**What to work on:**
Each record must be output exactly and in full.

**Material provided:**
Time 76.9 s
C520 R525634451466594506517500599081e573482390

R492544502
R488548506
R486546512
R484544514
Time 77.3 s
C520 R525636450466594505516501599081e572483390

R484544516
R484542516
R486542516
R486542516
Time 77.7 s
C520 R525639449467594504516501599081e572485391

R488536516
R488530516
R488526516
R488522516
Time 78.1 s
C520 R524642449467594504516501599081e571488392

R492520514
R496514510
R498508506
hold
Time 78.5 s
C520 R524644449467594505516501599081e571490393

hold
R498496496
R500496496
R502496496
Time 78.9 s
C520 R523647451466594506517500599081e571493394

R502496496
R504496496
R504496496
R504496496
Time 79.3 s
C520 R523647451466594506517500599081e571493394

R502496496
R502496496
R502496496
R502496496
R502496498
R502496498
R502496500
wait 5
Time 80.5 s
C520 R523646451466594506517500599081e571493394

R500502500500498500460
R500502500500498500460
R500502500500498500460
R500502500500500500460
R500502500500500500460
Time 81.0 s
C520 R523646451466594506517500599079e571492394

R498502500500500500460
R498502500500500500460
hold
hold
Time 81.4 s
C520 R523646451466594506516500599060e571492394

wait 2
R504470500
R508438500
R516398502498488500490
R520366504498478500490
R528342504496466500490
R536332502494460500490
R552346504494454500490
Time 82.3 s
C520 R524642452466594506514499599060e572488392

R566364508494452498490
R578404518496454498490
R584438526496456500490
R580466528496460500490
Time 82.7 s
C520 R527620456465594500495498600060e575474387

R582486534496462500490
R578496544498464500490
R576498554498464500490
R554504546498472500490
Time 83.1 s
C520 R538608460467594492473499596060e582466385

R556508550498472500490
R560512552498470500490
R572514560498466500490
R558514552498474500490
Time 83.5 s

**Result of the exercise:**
Time 76.9 s
C520 R525634451466594506517500599081e573482390

R492544502
R488548506
R486546512
R484544514
Time 77.3 s
C520 R525636450466594505516501599081e572483390

R484544516
R484542516
R486542516
R486542516
Time 77.7 s
C520 R525639449467594504516501599081e572485391

R488536516
R488530516
R488526516
R488522516
Time 78.1 s
C520 R524642449467594504516501599081e571488392

R492520514
R496514510
R498508506
hold
Time 78.5 s
C520 R524644449467594505516501599081e571490393

hold
R498496496
R500496496
R502496496
Time 78.9 s
C520 R523647451466594506517500599081e571493394

R502496496
R504496496
R504496496
R504496496
Time 79.3 s
C520 R523647451466594506517500599081e571493394

R502496496
R502496496
R502496496
R502496496
R502496498
R502496498
R502496500
wait 5
Time 80.5 s
C520 R523646451466594506517500599081e571493394

R500502500500498500460
R500502500500498500460
R500502500500498500460
R500502500500500500460
R500502500500500500460
Time 81.0 s
C520 R523646451466594506517500599079e571492394

R498502500500500500460
R498502500500500500460
hold
hold
Time 81.4 s
C520 R523646451466594506516500599060e571492394

wait 2
R504470500
R508438500
R516398502498488500490
R520366504498478500490
R528342504496466500490
R536332502494460500490
R552346504494454500490
Time 82.3 s
C520 R524642452466594506514499599060e572488392

R566364508494452498490
R578404518496454498490
R584438526496456500490
R580466528496460500490
Time 82.7 s
C520 R527620456465594500495498600060e575474387

R582486534496462500490
R578496544498464500490
R576498554498464500490
R554504546498472500490
Time 83.1 s
C520 R538608460467594492473499596060e582466385

R556508550498472500490
R560512552498470500490
R572514560498466500490
R558514552498474500490
Time 83.5 s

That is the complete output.